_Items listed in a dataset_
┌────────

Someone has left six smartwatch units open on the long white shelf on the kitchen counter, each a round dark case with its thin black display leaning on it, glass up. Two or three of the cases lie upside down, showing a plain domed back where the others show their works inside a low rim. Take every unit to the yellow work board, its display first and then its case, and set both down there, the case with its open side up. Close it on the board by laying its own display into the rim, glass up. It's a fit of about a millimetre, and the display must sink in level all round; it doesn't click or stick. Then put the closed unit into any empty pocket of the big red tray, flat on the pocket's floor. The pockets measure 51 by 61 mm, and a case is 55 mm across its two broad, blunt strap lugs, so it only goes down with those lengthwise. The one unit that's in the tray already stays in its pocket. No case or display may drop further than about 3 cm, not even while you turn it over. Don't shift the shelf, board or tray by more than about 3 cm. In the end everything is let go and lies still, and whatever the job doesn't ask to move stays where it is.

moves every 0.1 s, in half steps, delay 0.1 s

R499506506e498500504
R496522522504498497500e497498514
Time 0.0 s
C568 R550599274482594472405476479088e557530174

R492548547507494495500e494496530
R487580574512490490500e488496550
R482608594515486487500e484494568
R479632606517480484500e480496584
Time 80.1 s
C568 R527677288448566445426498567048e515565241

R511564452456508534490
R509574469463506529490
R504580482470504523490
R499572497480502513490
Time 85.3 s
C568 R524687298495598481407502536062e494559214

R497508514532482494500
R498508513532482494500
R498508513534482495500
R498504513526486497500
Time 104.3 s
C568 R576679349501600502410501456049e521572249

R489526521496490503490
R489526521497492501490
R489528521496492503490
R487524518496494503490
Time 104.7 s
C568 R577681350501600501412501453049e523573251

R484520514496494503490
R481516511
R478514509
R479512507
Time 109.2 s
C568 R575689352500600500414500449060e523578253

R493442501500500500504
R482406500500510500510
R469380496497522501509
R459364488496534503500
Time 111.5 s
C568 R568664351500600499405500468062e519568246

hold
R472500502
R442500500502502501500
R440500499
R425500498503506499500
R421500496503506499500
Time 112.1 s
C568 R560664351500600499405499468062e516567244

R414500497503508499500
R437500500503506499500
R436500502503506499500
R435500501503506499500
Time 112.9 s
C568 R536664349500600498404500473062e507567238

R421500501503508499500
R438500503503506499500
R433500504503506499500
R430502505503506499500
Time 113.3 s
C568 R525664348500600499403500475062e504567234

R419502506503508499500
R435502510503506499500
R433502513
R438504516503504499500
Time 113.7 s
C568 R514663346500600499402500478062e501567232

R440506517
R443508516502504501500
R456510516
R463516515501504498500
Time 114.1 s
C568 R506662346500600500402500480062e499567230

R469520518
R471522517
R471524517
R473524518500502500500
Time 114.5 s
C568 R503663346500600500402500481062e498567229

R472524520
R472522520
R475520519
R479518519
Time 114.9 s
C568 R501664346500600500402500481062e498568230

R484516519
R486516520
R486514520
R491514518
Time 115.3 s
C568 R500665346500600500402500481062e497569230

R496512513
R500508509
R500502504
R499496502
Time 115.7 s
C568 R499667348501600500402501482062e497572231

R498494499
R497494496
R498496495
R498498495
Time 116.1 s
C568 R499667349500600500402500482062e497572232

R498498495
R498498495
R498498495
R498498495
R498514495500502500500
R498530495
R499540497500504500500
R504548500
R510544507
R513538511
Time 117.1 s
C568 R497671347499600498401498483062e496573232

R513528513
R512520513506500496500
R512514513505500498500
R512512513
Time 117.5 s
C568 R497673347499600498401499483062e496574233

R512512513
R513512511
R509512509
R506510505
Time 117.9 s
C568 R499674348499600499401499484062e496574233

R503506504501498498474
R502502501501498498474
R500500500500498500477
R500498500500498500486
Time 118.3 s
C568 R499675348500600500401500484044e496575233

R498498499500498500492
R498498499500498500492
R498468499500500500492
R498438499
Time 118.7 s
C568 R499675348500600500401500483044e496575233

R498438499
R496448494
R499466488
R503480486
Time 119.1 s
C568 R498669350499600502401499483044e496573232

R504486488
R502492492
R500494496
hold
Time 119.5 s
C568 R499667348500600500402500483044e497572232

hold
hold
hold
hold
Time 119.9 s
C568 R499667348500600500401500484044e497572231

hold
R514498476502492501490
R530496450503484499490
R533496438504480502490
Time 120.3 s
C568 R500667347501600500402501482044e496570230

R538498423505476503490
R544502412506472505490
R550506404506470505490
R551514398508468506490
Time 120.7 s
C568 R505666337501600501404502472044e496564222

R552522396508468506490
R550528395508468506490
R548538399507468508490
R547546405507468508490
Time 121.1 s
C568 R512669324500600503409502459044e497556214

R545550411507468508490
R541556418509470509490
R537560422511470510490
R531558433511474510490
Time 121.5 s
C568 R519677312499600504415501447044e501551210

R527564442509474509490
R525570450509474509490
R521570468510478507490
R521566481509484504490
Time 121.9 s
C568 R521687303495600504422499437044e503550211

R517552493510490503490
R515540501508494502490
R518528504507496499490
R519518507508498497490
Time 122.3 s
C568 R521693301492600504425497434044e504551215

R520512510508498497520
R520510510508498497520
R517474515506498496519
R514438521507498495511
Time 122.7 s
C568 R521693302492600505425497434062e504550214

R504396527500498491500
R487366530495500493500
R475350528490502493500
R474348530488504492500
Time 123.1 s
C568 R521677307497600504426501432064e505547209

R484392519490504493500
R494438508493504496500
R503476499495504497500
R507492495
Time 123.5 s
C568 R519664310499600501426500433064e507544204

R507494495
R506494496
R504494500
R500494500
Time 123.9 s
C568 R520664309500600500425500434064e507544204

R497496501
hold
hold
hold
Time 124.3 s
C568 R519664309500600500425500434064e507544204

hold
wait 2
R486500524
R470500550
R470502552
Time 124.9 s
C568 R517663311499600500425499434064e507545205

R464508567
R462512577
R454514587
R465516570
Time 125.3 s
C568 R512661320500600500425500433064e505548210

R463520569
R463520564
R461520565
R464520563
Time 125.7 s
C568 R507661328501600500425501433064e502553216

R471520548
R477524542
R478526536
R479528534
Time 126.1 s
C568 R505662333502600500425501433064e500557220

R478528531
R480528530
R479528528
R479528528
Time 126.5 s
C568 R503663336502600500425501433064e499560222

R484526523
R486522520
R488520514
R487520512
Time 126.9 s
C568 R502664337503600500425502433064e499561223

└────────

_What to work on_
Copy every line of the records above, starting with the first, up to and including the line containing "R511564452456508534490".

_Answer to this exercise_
Someone has left six smartwatch units open on the long white shelf on the kitchen counter, each a round dark case with its thin black display leaning on it, glass up. Two or three of the cases lie upside down, showing a plain domed back where the others show their works inside a low rim. Take every unit to the yellow work board, its display first and then its case, and set both down there, the case with its open side up. Close it on the board by laying its own display into the rim, glass up. It's a fit of about a millimetre, and the display must sink in level all round; it doesn't click or stick. Then put the closed unit into any empty pocket of the big red tray, flat on the pocket's floor. The pockets measure 51 by 61 mm, and a case is 55 mm across its two broad, blunt strap lugs, so it only goes down with those lengthwise. The one unit that's in the tray already stays in its pocket. No case or display may drop further than about 3 cm, not even while you turn it over. Don't shift the shelf, board or tray by more than about 3 cm. In the end everything is let go and lies still, and whatever the job doesn't ask to move stays where it is.

moves every 0.1 s, in half steps, delay 0.1 s

R499506506e498500504
R496522522504498497500e497498514
Time 0.0 s
C568 R550599274482594472405476479088e557530174

R492548547507494495500e494496530
R487580574512490490500e488496550
R482608594515486487500e484494568
R479632606517480484500e480496584
Time 80.1 s
C568 R527677288448566445426498567048e515565241

R511564452456508534490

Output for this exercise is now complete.